Yerevan Mayor Confirms Kiosk Concessions

Armenia - Police officers help to enforce the forcible closure of kiosks in Yerevan, 10Aug2011.

The vast majority of some 2,500 commercial kiosks remaining in Yerevan will not be closed for the time being, Mayor Karen Karapetian confirmed on Tuesday.

Karapetian said that municipal authorities will dismantle only about 200 kiosks in the coming weeks as part of his highly controversial efforts to regulate street trade in the Armenian capital.

“When we finish removing them we will announce our next step,” he told the municipal council dominated by his loyalists.

According to the mayor’s office, some 900 small shops have been shut down since the beginning of the year. The office claims that they either lacked valid government licenses or were located on “central streets” and “interfered with the normal work of the city.”

Armenia -- Yerevan Mayor Karen Karapetian at a press conference, Yerevan, 21 June, 2011

The process has been accompanied by street protests and even resistance by some of their owners backed by Armenia’s leading opposition forces and the state human rights ombudsman, Karen Andreasian. Prime Minister Tigran Sarkisian also expressed concern in July before Karapetian promised that the kiosks will not be closed en masse.

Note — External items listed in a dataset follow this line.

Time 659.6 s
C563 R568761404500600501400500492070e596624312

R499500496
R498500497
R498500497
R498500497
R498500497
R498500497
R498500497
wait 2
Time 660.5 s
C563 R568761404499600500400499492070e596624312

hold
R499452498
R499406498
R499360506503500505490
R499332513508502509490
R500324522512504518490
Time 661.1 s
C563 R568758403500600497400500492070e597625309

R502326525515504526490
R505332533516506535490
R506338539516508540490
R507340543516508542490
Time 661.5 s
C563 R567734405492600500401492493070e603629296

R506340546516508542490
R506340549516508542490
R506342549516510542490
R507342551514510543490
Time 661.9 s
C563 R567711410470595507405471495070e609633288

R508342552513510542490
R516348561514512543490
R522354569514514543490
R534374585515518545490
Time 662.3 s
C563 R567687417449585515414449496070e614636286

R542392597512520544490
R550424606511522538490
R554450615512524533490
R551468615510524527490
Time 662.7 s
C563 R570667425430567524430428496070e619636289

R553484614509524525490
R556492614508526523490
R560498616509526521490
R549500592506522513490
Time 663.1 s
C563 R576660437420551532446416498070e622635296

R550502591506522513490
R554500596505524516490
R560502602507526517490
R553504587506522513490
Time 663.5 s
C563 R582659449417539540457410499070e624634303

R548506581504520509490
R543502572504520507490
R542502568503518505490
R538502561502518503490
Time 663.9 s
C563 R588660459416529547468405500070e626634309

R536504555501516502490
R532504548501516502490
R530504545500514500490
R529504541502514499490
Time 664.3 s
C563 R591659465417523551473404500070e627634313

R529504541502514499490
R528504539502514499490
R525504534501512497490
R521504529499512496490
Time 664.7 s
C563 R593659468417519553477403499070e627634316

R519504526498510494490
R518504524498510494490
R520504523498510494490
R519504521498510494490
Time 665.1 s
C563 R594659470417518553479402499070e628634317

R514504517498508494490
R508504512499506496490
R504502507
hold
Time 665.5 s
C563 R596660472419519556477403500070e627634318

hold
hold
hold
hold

Deputy Mayor Taron Markarian repeated these assurances during hearings on the issue held in the Armenian parliament last week.

While pledging to scale back the kiosk closures for now, Karapetian again dismissed the argument that scores of people are losing their sole source of income. “Generally, there are no poor kiosk owners on central streets because a poor person could not have opened a kiosk in the city center,” he told the Yerevan assembly.

The remarks were condemned by dozens of mostly middle-aged and elderly kiosk owners who demonstrated outside the municipality. “Let them come and see how rich I am,” scoffed one man.

“They are rich, not we,” said another protester. “You can’t become rich by selling newspapers.”